Test Statistic for Difference in Means

t = \frac{(\bar{X}_{d1} - \bar{X}_{d2}) - (\mu_{d1} - \mu_{d2})}{\sqrt{\frac{s_p^2}{n_{d1}} + \frac{s_p^2}{n_{d2}}}}

Used to compare the means of two independent samples, assuming equal variances.

Variables:

$\bar{X}_{d1}, \bar{X}_{d2}$ :: sample means of two independent samples
$\mu_{d1}, \mu_{d2}$ :: hypothesized population means of the two samples
$s_p$ :: pooled standard deviation
$n_{d1}, n_{d2}$ :: sample sizes of the two samples

Units: unitless

Chi-Square Test Statistic for Variance

\chi^2 = \frac{(n-1)s^2}{\sigma_0^2}

Used to test a single population variance against a hypothesized value.

Variables:

$n$ :: sample size
$s$ :: sample standard deviation
$\sigma_0^2$ :: hypothesized population variance

Units: unitless

Tests of Return and Risk in Finance

Learning Outcome Statement:

construct hypothesis tests and determine their statistical significance, the associated Type I and Type II errors, and power of the test given a significance level

Summary:

This LOS covers various hypothesis testing methods used in finance to assess the risk and return characteristics of financial instruments or portfolios. It includes tests for single means and variances, differences between means (both dependent and independent samples), and equality of variances. The tests utilize t-distributions, chi-square distributions, and F-distributions, depending on the nature of the data and the hypothesis being tested.

Key Concepts:

Test of a Single Mean

Used to determine if the sample mean significantly differs from a known or hypothesized population mean using a t-distribution when the population standard deviation is unknown.

Test of a Single Variance

Used to assess if the sample variance significantly differs from a hypothesized variance using a chi-square distribution.
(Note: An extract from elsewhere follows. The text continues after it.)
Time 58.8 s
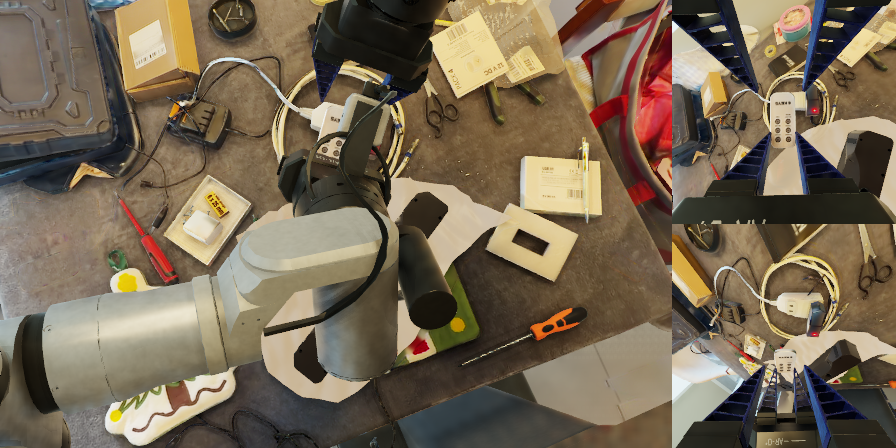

Test Concerning Differences between Means with Independent Samples

Compares the means of two independent samples to determine if they significantly differ, using a t-distribution and assuming equal or unequal variances.

Test Concerning Differences between Means with Dependent Samples

Compares the means of two related samples (paired comparisons) to determine if they significantly differ, using a t-distribution and accounting for the dependency in the data.
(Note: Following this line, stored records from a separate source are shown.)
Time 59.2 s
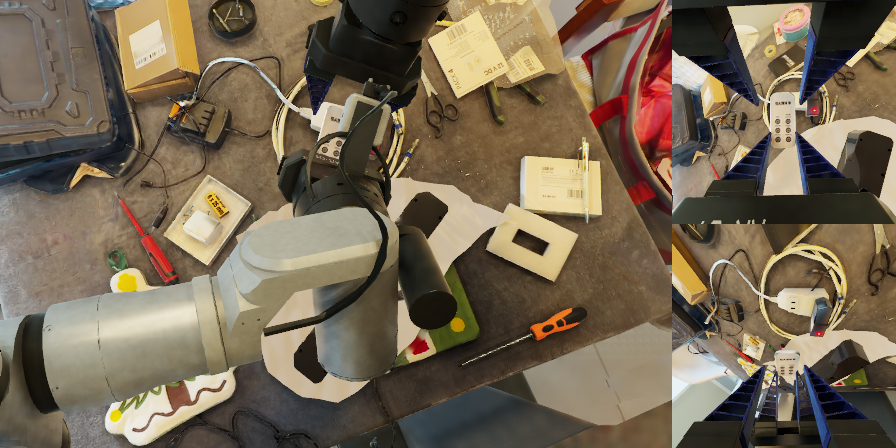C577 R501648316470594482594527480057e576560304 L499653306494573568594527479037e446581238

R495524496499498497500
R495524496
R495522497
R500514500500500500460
Test Concerning the Equality of Two Variances

Used to compare the variances of two independent samples to determine if they are significantly different, using an F-distribution.

Formulas:

t-statistic for a Single Mean

t = \frac{\bar{X} - \mu_0}{s / \sqrt{n}}

Calculates the t-statistic to compare a sample mean against a hypothesized population mean.

Variables:

$\bar{X}$ :: sample mean
$\mu_0$ :: hypothesized population mean
$s$ :: sample standard deviation
$n$ :: sample size

Units: unitless

Chi-square statistic for a Single Variance

\chi^2 = \frac{(n - 1) s^2}{\sigma_0^2}

Calculates the chi-square statistic to compare a sample variance against a hypothesized population variance.

Variables:

$n$ :: sample size
$s$ :: sample standard deviation
$\sigma_0^2$ :: hypothesized population variance

Units: unitless

t-statistic for Differences between Independent Means

t = \frac{(\bar{X}_1 - \bar{X}_2) - (\mu_1 - \mu_2)}{\sqrt{\frac{s_p^2}{n_1} + \frac{s_p^2}{n_2}}}

Calculates the t-statistic to compare the means of two independent samples, assuming equal variances.

Variables:

$\bar{X}_1$ :: mean of sample 1
$\bar{X}_2$ :: mean of sample 2
$\mu_1$ :: mean of population 1
$\mu_2$ :: mean of population 2
$s_p^2$ :: pooled variance
$n_1$ :: size of sample 1
$n_2$ :: size of sample 2

Units: unitless

F-statistic for Equality of Two Variances

F = \frac{s_1^2}{s_2^2}

Calculates the F-statistic to compare the variances of two independent samples.

Variables:

$s_1^2$ :: variance of sample 1
$s_2^2$ :: variance of sample 2

Units: unitless

Parametric versus Nonparametric Tests

Learning Outcome Statement:

compare and contrast parametric and nonparametric tests, and describe situations where each is the more appropriate type of test

Summary:

Parametric tests are used when the data meet certain assumptions regarding distribution and involve parameters like mean and variance. Nonparametric tests, on the other hand, are used when these assumptions do not hold, when data are ranked or ordinal, or when the hypothesis does not concern a parameter. Nonparametric tests make minimal assumptions and can handle data that are not suitable for parametric tests.

Key Concepts:

Parametric Tests

Parametric tests are statistical tests that make specific assumptions about the population distribution and involve parameters such as mean and variance. They are used when the sample size is large enough and the population distribution is known to be normal.

Nonparametric Tests

Nonparametric tests do not assume a specific population distribution and are used in situations where parametric tests are not suitable. These include cases with small sample sizes, unknown distributions, ranked data, or when testing hypotheses that do not involve parameters.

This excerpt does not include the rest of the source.